Lunn Michael P, Ellis Lauren, Hadden Robert D, Rajabally Yusuf A, Winer John B, Reilly Mary M
MRC Centre for Neuromuscular Diseases, UCL Institute of Neurology and National Hospital for Neurology and Neurosurgery, London, UK.
King's College Hospital, London, UK.
J Peripher Nerv Syst. 2016 Mar;21(1):33-7. doi: 10.1111/jns.12158.
Dosing guidelines for immunoglobulin (Ig) treatment in neurological disorders do not consider variations in Ig half-life or between patients. Individualization of therapy could optimize clinical outcomes and help control costs. We developed an algorithm to optimize Ig dose based on patient's response and present this here as an example of how dosing might be individualized in a pharmacokinetically rational way and how this achieves potential dose and cost savings. Patients are "normalized" with no more than two initial doses of 2 g/kg, identifying responders. A third dose is not administered until the patient's condition deteriorates, allowing a "dose interval" to be set. The dose is then reduced until relapse allowing dose optimization. Using this algorithm, we have individualized Ig doses for 71 chronic inflammatory neuropathy patients. The majority of patients had chronic inflammatory demyelinating polyradiculoneuropathy (n = 39) or multifocal motor neuropathy (n = 24). The mean (standard deviation) dose of Ig administered was 1.4 (0.6) g/kg, with a mean dosing interval of 4.3 weeks (median 4 weeks, range 0.5-10). Use of our standardized algorithm has allowed us to quickly optimize Ig dosing.
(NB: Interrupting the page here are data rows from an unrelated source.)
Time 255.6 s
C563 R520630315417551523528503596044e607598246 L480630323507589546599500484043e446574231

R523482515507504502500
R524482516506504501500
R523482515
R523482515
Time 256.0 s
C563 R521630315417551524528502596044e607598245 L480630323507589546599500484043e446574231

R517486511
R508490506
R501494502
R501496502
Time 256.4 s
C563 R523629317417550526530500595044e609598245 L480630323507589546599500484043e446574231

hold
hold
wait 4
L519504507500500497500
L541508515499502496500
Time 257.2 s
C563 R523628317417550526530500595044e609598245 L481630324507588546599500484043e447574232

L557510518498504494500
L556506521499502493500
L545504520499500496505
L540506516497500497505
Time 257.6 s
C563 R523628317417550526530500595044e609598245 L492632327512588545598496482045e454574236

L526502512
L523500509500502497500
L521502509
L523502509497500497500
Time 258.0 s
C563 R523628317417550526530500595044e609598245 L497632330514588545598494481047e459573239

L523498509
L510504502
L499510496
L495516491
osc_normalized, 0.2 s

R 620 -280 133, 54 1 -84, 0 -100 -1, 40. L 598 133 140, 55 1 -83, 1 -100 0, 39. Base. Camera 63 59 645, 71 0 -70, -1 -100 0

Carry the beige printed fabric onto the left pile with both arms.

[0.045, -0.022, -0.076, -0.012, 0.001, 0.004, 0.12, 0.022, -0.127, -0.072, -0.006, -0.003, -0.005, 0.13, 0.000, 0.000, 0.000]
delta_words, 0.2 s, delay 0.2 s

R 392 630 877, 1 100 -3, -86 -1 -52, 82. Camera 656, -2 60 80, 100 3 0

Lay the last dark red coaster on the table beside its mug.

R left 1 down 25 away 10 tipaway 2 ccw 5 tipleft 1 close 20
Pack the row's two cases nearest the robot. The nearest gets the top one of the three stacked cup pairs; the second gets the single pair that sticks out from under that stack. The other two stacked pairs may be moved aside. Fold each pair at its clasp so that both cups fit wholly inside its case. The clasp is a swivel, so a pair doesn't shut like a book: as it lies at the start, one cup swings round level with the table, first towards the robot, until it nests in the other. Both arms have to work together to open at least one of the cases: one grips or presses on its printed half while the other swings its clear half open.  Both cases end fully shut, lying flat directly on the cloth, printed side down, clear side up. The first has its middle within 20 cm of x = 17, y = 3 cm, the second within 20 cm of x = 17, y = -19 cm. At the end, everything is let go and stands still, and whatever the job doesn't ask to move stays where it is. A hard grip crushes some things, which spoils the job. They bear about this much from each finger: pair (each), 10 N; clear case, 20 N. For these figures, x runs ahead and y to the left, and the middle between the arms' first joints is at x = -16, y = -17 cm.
神经疾病中免疫球蛋白(Ig)治疗的给药指南未考虑Ig半衰期的差异或患者之间的差异。治疗个体化可优化临床疗效并有助于控制成本。我们开发了一种基于患者反应优化Ig剂量的算法,并在此展示,作为如何以药代动力学合理的方式实现给药个体化以及如何实现潜在的剂量和成本节约的示例。患者用不超过两剂初始剂量2 g/kg进行“标准化”,以识别有反应者。直到患者病情恶化才给予第三剂,从而设定“给药间隔”。然后降低剂量直到复发,从而实现剂量优化。使用该算法,我们为71例慢性炎性神经病患者实现了Ig剂量个体化。大多数患者患有慢性炎性脱髓鞘性多发性神经根神经病(n = 39)或多灶性运动神经病(n = 24)。给予的Ig平均(标准差)剂量为1.4(0.6)g/kg,平均给药间隔为4.3周(中位数4周,范围0.5 - 10周)。使用我们的标准化算法使我们能够快速优化Ig给药。